Atualizado em: 28 de julho de 2026

Botão vermelho representando AbortController no Node.js

Aplicações Node.js executam muitas operações assíncronas: chamadas HTTP, consultas a serviços, leitura de arquivos, timers, streams e tarefas internas. Sem uma estratégia de cancelamento, uma operação pode continuar consumindo rede, memória e processamento mesmo depois que o cliente fecha a conexão ou o resultado deixa de ser necessário. O AbortController no Node.js oferece um padrão consistente para interromper esse trabalho.

Com um controlador, você cria um AbortSignal e o entrega às APIs compatíveis. Quando o cancelamento acontece, essas operações recebem o sinal e encerram o trabalho de forma controlada. O mesmo mecanismo pode representar timeout, encerramento solicitado pelo usuário, desligamento da aplicação ou substituição de uma tarefa por outra mais recente.

Neste guia, você aprenderá a usar AbortController com fetch(), timers baseados em Promises, streams e funções próprias. Também verá como combinar sinais, registrar motivos, evitar listeners acumulados, testar cancelamentos e distinguir cancelamento de falhas reais.

O que é AbortController?

AbortController é uma classe global compatível com o padrão da Web. Cada instância possui uma propriedade signal, que representa o estado do cancelamento. Quando abort() é chamado, o sinal passa a indicar que a operação deve ser encerrada.

const controller = new AbortController();
const signal = controller.signal;

console.log(signal.aborted); // false

controller.abort();

console.log(signal.aborted); // true

O sinal não encerra automaticamente qualquer função JavaScript. A API que recebe o sinal precisa observar o estado e reagir. Diversas APIs nativas do Node.js já aceitam essa opção, e funções internas da aplicação também podem implementar o mesmo contrato.
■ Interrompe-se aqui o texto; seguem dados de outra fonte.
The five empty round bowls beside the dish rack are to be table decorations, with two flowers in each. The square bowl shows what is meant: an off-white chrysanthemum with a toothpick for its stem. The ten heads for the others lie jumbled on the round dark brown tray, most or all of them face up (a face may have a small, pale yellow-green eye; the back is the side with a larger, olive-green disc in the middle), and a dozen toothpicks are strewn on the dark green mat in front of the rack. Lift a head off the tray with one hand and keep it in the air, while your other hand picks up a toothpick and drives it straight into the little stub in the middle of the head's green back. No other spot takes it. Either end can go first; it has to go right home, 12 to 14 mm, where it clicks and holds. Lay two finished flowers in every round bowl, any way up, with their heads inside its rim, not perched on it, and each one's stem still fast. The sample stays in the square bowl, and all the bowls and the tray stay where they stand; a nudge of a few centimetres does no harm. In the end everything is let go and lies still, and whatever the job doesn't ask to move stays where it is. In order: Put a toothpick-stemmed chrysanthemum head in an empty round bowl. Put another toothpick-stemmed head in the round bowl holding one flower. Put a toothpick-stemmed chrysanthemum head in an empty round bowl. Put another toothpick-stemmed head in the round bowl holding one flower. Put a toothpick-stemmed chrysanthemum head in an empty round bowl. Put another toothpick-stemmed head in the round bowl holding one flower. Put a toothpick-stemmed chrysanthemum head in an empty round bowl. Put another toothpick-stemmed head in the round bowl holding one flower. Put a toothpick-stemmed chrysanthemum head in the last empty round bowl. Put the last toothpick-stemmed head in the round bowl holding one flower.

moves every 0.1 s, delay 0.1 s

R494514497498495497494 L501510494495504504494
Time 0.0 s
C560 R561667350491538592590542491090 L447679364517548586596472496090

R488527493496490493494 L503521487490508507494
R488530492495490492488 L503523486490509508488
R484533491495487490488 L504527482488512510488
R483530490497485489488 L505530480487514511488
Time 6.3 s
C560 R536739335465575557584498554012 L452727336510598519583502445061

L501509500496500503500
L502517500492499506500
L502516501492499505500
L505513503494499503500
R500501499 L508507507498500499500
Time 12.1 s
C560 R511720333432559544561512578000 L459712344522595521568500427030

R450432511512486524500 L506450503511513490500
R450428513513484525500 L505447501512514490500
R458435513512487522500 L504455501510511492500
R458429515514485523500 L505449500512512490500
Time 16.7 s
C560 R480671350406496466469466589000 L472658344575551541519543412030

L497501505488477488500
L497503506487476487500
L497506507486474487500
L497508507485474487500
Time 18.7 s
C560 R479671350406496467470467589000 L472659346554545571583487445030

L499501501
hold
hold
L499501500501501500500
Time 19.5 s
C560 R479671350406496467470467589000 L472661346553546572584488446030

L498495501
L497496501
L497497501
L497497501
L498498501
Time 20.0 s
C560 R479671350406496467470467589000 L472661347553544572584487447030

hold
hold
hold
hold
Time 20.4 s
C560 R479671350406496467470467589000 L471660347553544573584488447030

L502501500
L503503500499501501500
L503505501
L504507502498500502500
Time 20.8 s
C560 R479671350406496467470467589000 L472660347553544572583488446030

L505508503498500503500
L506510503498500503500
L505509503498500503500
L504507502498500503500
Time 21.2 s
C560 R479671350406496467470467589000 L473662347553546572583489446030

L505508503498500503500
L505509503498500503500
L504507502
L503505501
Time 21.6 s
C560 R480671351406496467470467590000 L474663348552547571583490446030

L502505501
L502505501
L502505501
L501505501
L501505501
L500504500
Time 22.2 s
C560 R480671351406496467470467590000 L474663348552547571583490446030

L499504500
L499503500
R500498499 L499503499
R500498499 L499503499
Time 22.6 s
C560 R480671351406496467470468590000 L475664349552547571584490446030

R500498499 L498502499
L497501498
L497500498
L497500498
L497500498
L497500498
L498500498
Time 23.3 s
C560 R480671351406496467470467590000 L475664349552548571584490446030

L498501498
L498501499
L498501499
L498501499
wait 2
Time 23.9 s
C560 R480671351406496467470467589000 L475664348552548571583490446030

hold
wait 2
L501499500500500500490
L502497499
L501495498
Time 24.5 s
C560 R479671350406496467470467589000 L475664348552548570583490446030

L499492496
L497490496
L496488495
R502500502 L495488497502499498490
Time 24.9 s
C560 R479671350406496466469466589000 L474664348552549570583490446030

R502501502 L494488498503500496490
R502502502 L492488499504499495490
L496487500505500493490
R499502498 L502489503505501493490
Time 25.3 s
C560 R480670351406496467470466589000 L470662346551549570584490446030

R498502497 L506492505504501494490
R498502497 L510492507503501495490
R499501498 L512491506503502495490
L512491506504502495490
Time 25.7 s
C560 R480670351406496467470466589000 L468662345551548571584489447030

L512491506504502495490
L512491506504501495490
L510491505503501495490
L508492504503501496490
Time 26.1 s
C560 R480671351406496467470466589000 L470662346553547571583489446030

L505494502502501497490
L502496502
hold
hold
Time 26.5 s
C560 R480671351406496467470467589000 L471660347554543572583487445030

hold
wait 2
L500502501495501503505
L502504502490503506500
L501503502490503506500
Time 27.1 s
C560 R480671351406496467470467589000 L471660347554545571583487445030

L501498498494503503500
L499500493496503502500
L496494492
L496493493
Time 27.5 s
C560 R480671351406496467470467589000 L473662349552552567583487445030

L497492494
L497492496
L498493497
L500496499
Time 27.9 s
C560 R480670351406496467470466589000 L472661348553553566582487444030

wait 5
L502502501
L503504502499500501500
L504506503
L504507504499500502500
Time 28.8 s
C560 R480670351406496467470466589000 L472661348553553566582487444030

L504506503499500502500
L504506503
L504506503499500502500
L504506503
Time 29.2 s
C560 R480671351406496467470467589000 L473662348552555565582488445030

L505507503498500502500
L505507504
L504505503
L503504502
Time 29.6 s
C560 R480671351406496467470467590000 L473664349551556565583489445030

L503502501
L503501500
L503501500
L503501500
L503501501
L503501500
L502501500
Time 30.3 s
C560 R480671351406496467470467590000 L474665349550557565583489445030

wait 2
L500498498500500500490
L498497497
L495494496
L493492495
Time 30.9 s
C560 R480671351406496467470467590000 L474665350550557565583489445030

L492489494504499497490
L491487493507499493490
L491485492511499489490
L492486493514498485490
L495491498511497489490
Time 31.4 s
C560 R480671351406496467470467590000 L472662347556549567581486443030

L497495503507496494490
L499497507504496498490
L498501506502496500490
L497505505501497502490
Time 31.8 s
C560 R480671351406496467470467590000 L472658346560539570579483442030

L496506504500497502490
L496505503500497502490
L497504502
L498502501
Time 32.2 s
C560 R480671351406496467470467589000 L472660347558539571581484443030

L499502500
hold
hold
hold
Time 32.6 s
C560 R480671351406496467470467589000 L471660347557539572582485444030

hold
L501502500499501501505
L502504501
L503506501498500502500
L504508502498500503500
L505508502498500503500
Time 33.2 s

A documentação oficial de AbortController no Node.js descreve AbortSignal.timeout(), AbortSignal.any(), reason e throwIfAborted().

Para revisar a base da plataforma, consulte o que é Node.js, o que é JavaScript e o que é uma API.

Controller e signal têm responsabilidades diferentes

O controlador é usado por quem possui autoridade para cancelar. O sinal é entregue ao código que executa a operação. Separar essas responsabilidades evita que uma função interna interrompa arbitrariamente um fluxo que pertence a outra camada.

async function loadReport(signal) {
  const response = await fetch('https://api.example.com/report', {
    signal
  });

  return response.json();
}

const controller = new AbortController();
const promise = loadReport(controller.signal);

controller.abort();

await promise;

A função loadReport() recebe apenas o sinal. A camada que iniciou a tarefa mantém o controlador e decide quando cancelar.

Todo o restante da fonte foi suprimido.